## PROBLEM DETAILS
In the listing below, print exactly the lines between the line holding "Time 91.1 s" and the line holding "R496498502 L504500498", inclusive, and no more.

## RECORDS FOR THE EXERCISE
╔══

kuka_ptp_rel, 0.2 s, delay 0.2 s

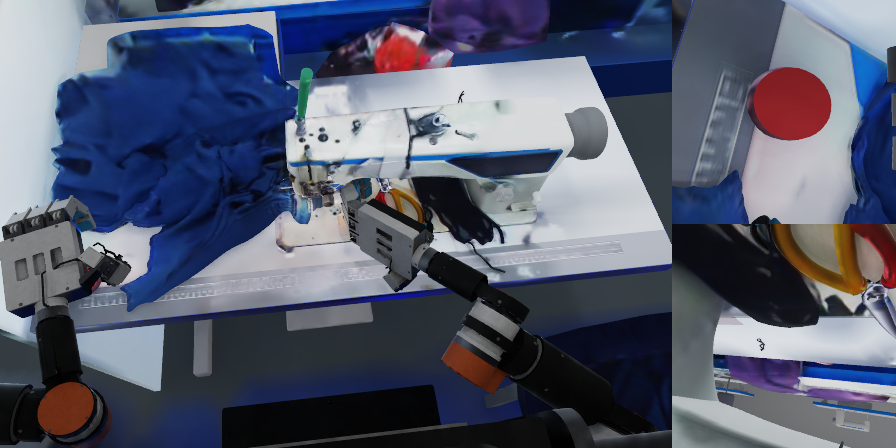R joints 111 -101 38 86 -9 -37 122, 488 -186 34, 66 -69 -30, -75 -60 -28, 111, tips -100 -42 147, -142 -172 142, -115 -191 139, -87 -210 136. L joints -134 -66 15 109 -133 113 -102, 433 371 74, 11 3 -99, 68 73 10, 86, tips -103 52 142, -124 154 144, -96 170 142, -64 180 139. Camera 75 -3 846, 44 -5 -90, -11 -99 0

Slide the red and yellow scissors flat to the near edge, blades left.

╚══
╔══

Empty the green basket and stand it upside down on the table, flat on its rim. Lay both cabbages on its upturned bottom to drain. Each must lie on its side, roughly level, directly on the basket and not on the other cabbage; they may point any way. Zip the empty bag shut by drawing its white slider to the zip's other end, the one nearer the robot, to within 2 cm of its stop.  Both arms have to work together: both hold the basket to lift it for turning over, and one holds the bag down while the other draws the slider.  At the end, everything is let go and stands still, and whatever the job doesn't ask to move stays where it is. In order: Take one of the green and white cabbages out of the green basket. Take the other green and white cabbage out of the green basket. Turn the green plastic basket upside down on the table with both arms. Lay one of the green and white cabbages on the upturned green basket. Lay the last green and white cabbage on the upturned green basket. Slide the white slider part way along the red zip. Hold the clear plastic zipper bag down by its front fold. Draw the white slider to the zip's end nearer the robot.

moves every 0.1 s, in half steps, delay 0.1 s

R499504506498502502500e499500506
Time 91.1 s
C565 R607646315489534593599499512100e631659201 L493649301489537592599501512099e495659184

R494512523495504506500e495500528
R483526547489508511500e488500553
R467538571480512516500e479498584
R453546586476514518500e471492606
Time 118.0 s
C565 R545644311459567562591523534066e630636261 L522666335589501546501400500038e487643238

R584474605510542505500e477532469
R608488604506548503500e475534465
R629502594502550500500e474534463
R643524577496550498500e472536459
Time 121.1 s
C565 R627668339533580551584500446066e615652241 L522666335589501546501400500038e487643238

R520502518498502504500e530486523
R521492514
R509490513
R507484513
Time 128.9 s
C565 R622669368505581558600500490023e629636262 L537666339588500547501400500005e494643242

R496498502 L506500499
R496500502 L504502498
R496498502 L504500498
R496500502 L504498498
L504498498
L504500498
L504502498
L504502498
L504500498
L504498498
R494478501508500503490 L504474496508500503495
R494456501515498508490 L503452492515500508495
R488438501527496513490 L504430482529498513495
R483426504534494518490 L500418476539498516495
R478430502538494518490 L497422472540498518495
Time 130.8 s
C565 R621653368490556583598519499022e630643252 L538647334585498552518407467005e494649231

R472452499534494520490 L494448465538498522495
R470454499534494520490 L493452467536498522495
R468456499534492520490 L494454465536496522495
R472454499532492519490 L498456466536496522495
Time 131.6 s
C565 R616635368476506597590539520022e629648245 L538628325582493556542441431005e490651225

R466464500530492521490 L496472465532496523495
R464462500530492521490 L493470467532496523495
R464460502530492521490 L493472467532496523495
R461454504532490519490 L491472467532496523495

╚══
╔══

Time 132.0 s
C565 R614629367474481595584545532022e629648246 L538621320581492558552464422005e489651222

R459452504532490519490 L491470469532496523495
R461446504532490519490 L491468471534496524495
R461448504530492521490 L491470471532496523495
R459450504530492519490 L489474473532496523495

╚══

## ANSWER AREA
Time 91.1 s
C565 R607646315489534593599499512100e631659201 L493649301489537592599501512099e495659184

R494512523495504506500e495500528
R483526547489508511500e488500553
R467538571480512516500e479498584
R453546586476514518500e471492606
Time 118.0 s
C565 R545644311459567562591523534066e630636261 L522666335589501546501400500038e487643238

R584474605510542505500e477532469
R608488604506548503500e475534465
R629502594502550500500e474534463
R643524577496550498500e472536459
Time 121.1 s
C565 R627668339533580551584500446066e615652241 L522666335589501546501400500038e487643238

R520502518498502504500e530486523
R521492514
R509490513
R507484513
Time 128.9 s
C565 R622669368505581558600500490023e629636262 L537666339588500547501400500005e494643242

R496498502 L506500499
R496500502 L504502498
R496498502 L504500498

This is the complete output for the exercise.